In Hong Kong, companies are subject to obligations under the Personal Data (Privacy) Ordinance (PDPO) when handling personal data during recruitment.

“Striking the right balance between verifying the legitimacy of job applications and safeguarding applicants' privacy is essential – not only for legal compliance, but also to build and maintain trust throughout the hiring process,” Choy stresses.

He further elaborates several key steps companies should take to protect candidate privacy:

• Adopt a data minimisation approach: Collect only the personal data strictly necessary to assess a candidate's suitability for the role being recruited for. Avoid requesting sensitive candidate information at this stage, unless there is a compelling and reasonable reason to do so.
  
• Provide clear notifications: Under the PDPO, employers are required to notify applicants on or before collecting their personal data, typically by way of a Personal Information Collection Statements (PICS). A well drafted PICS should outline the purpose of data collection, the types of data being collected, the classes of transferees, whether provision of the data is obligatory or voluntary, and the applicant's rights to access and correct their data.
  
• Ensure secure data storage: Use encrypted systems and implement access controls to ensure that only authorised personnel can view or process sensitive information.

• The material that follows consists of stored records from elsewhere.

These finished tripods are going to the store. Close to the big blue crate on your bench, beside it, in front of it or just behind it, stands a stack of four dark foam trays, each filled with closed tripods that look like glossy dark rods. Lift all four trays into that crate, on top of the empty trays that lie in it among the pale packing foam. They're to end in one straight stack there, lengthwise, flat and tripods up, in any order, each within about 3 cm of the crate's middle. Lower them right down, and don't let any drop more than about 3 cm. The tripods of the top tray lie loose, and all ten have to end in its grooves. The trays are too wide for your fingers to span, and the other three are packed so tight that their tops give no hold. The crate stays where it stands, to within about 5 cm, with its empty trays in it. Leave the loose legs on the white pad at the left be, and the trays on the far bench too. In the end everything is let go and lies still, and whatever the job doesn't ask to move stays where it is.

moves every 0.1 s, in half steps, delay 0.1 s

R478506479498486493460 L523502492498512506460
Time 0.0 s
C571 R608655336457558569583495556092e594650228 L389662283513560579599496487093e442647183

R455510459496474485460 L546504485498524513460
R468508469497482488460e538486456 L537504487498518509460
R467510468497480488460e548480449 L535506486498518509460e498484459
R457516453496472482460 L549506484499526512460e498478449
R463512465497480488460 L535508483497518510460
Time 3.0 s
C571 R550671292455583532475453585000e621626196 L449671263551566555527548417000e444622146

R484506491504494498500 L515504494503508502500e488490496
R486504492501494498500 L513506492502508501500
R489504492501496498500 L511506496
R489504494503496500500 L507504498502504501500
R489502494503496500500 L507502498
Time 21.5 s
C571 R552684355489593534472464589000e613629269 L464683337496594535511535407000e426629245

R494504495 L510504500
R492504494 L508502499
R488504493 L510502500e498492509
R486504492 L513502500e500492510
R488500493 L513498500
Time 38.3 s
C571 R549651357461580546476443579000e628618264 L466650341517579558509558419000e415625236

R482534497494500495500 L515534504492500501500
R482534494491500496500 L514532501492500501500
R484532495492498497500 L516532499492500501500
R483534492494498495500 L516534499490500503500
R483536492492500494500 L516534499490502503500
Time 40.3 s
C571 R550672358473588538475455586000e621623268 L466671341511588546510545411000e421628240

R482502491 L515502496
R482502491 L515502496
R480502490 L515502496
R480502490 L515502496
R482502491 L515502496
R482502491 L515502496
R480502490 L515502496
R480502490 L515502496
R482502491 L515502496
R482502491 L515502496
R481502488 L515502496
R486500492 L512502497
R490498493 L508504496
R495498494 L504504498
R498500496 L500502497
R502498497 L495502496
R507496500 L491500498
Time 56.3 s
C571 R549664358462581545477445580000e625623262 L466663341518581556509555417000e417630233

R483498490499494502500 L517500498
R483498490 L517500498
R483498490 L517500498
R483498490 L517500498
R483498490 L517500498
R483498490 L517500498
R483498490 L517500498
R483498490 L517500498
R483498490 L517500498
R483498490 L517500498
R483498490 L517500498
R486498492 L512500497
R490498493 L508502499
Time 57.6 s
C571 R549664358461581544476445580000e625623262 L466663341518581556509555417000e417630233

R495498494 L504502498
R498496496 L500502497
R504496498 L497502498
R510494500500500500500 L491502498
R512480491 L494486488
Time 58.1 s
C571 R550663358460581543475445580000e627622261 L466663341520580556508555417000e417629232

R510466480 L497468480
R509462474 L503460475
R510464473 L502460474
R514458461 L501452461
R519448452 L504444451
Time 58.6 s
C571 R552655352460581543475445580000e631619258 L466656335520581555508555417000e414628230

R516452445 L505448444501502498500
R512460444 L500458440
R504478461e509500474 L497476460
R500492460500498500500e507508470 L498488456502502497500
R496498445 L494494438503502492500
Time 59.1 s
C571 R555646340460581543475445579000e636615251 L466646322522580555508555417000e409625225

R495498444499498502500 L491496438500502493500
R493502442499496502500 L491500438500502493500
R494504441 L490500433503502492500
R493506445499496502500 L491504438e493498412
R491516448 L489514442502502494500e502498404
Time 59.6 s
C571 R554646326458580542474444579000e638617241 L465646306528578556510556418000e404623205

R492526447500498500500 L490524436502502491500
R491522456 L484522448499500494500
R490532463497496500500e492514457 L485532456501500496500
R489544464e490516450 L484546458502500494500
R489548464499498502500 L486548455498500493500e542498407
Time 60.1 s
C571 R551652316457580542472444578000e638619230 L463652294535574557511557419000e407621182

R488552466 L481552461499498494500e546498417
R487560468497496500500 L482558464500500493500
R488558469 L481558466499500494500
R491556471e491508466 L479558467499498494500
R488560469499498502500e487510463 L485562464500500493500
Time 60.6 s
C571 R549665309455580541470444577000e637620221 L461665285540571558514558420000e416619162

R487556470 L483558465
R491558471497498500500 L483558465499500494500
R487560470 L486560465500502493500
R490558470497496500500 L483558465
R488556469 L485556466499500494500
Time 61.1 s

This helps reduce the risk of internal breaches or misuse.
  
• Implement and adhere to a data retention policy: In Hong Kong, personal data of unsuccessful applicants should generally be retained for no longer than two years, unless the applicant has given explicit consent for a longer retention period or there is otherwise a subsisting reason that obliges the employer to retain the data for a longer period.

And extra consideration should be taken when it involves third-party platforms or agencies.

“Companies must exercise due diligence when selecting external recruiters,” Choy emphasises.

“This includes thoroughly vetting recruitment agencies and requiring them to adhere to the organisation's data privacy and cybersecurity standards. Formalising these expectations by incorporation into service agreements or standalone confidentiality agreements can increase legal accountability and compliance of third parties.”

Final note

While Hong Kong law does not currently mandate companies to report a crime or data breaches, Choy advises that organisations should still take proactive steps when such incidents occur. This includes reporting scams to the ADCC, and notifying the Office of the Privacy Commissioner for Personal Data (PCPD) if any personal data has been compromised.

After all, in a market where reputation is everything, job scams are more than just a nuisance – they are a strategic risk. Companies must treat impersonation threats with the same seriousness as cybersecurity breaches, taking swift, transparent, and proactive measures to protect their brand, their candidates, and their long-term credibility.